Со стороны завода «Красный Октябрь» стал бить миномет — защитники завода пришли на помощь своим товарищам. При свете ракет было видно, как взлетает фонтанами красноватая земля.

Видимо, боясь окружения, гитлеровцы сбились в кучу. Яковенко озорно улыбнулся, вынул из-за пояса одну из гранат, не торопясь примерил, куда ее бросить. Сержант чувствовал, какая большая ответственность легла на него. В бою он заменил командира взвода. Теперь он должен был преградить противнику выход к реке. Пять солдат, составлявшие его немногочисленную боевую группу, верили ему, выполняли его приказания. Яковенко понимал: он должен продумать каждое свое решение, каждый приказ, потому что малейшая неосмотрительность могла привести и к гибели гарнизона этого блиндажа, и к нарушению общего плана разгрома гитлеровцев.

Яковенко взвесил на руке гранату, мысленно проследил траекторию ее полета, потом приподнялся, метнул гранату в самую гущу гитлеровцев.

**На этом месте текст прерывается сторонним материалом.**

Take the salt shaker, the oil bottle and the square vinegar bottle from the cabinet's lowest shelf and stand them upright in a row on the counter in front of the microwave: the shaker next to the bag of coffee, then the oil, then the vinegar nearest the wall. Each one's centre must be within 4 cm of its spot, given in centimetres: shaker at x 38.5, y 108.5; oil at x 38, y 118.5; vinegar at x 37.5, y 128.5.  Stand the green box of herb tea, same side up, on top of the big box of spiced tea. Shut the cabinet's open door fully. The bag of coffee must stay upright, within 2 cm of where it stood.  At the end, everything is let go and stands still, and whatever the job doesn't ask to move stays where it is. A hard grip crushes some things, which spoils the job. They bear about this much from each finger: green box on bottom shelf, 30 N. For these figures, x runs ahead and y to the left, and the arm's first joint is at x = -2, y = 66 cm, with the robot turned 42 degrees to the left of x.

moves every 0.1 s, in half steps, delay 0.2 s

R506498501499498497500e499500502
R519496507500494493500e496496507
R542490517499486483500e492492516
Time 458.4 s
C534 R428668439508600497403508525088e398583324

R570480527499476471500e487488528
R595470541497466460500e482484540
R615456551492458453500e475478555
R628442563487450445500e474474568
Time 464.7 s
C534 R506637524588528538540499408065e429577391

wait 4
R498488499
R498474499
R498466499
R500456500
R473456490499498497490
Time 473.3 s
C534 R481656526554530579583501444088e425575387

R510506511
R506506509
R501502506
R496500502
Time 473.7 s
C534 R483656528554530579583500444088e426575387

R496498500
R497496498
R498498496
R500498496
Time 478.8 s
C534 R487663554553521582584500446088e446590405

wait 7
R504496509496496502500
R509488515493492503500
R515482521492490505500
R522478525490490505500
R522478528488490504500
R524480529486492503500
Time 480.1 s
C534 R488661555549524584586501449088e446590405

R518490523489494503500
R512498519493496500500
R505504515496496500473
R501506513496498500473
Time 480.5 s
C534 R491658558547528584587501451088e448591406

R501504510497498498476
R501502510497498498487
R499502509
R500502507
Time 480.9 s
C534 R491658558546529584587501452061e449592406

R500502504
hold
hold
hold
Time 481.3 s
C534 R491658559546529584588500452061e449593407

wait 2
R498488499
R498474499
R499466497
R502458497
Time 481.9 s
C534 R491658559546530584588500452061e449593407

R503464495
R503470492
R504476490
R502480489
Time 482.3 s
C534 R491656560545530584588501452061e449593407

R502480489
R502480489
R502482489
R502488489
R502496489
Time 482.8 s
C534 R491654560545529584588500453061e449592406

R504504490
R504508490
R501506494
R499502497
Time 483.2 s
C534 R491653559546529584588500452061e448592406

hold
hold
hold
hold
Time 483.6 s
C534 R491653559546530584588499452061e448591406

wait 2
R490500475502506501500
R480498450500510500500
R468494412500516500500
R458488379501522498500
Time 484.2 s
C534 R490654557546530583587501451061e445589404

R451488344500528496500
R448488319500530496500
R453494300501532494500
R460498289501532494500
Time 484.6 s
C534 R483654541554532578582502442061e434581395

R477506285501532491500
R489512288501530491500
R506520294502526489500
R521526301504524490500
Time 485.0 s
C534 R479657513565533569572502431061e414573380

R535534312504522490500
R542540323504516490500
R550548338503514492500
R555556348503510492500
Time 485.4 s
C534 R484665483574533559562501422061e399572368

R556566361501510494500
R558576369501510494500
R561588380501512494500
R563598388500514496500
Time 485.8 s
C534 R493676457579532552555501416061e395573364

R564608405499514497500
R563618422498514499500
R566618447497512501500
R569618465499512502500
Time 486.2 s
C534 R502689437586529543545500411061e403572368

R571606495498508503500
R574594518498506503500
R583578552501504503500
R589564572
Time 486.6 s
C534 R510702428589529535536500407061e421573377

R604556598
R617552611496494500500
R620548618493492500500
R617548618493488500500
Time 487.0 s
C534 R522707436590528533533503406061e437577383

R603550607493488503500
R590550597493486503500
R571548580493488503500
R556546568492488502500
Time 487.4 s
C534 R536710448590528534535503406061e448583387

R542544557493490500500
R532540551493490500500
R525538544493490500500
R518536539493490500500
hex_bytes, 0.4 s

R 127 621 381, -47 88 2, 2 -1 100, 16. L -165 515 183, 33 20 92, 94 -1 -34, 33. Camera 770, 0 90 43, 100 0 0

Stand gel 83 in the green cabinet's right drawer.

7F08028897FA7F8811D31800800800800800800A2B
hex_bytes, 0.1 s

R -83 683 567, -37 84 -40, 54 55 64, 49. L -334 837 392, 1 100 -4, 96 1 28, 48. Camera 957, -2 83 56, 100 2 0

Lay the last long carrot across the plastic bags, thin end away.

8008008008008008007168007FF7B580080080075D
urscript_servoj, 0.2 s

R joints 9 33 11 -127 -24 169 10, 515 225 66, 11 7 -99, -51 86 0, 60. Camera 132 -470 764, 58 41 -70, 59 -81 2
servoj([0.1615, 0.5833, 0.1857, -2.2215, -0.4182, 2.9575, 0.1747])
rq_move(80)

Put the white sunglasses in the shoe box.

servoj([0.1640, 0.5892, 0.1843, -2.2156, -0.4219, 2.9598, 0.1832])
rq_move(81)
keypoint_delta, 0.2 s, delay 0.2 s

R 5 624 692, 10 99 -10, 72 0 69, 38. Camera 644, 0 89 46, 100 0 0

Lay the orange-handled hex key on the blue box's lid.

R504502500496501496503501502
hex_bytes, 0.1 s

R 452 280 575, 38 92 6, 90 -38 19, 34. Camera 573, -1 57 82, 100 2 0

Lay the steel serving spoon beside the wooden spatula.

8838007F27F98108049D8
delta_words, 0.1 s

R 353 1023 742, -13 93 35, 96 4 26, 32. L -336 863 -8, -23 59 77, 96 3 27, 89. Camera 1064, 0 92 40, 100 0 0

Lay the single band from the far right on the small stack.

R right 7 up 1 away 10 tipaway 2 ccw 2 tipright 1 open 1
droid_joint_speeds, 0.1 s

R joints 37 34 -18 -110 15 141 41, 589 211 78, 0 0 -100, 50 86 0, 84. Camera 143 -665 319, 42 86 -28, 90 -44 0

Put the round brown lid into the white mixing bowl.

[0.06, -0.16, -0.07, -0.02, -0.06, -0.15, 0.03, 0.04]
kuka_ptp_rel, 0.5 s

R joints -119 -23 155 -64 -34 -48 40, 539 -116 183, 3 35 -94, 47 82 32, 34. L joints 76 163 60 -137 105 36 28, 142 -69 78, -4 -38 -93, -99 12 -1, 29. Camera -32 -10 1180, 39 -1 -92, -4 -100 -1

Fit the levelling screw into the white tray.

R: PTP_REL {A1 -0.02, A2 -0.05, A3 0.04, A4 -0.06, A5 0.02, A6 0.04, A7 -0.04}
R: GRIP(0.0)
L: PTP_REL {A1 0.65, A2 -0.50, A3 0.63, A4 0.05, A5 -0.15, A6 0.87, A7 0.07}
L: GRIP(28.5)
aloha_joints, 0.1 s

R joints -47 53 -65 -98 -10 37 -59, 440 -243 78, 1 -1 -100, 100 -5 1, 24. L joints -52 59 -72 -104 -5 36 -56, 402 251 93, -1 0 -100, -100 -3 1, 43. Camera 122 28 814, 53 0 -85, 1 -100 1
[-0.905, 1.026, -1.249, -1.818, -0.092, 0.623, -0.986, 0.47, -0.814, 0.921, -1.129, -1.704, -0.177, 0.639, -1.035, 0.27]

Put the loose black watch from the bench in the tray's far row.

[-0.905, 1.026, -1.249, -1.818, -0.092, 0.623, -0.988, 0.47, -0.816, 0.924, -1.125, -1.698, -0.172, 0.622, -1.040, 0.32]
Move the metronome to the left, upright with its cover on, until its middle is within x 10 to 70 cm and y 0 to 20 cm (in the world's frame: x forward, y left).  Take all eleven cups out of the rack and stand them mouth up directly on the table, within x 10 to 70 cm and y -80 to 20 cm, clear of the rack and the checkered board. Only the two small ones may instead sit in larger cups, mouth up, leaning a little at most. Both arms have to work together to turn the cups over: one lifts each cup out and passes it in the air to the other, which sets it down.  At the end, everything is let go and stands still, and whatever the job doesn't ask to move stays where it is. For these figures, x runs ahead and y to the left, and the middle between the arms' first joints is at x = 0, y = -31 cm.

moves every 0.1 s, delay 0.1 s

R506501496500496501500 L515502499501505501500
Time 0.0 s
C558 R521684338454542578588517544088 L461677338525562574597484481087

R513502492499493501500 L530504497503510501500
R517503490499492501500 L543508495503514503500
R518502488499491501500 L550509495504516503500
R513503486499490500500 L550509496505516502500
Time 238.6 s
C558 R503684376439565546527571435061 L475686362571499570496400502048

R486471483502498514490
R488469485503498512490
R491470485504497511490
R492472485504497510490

Он был удовлетворен: несколько вражеских солдат упали на волжский берег, чтобы больше никогда не встать. Другие, раненные, поползли к обрыву, надеясь выбраться наверх. Сухо застучали выстрелы.

Рядом с сержантом лежал Конюхов. Это был еще молодой солдат. В начале боя он испытывал неуверенность, даже робость. Но, быть может, поэтому ему хотелось подняться во весь рост, ворваться в расположение вражеских солдат, чтобы бить их прикладом винтовки, уничтожать в рукопашном бою, когда чувство страха и неуверенности уступает место необузданной ярости.

Увидев, что сержант метнул гранату, Конюхов приподнялся на локте, тоже неторопливо вынул из-за пояса гранату, бросил ее туда, где было больше всего врагов. Помимо своей воли он зажмурился, потому что боялся звука разрыва. Но тут он заставил себя открыть глаза, ему хотелось видеть, сколько фашистов ему удалось убить.

Если бы Яковенко обернулся к своему соседу, он бы увидел, что на лице Конюхова, еще юном, тронутом лишь нежным пушком, застыло выражение смертельной ненависти. Конюхов забыл про страх, он не думал о своей жизни, ему хотелось во что бы то ни стало уничтожить гитлеровцев, которые осмелились прорваться к самой Волге. Одна мысль овладевала им: уничтожить врага. И если бы для этого потребовалось пожертвовать жизнью, Конюхов не задумался бы ни на минуту. Он стрелял из винтовки, переводя мушку с одного гитлеровца на другого. Губы его были плотно сжаты, глаза прищурены. Теперь только он вспомнил о гранатах. И он бросал их одну за другой, жмурясь при звуках разрыва и в то же время радуясь тому, что после каждой брошенной вниз гранаты число мертвых фашистов росло.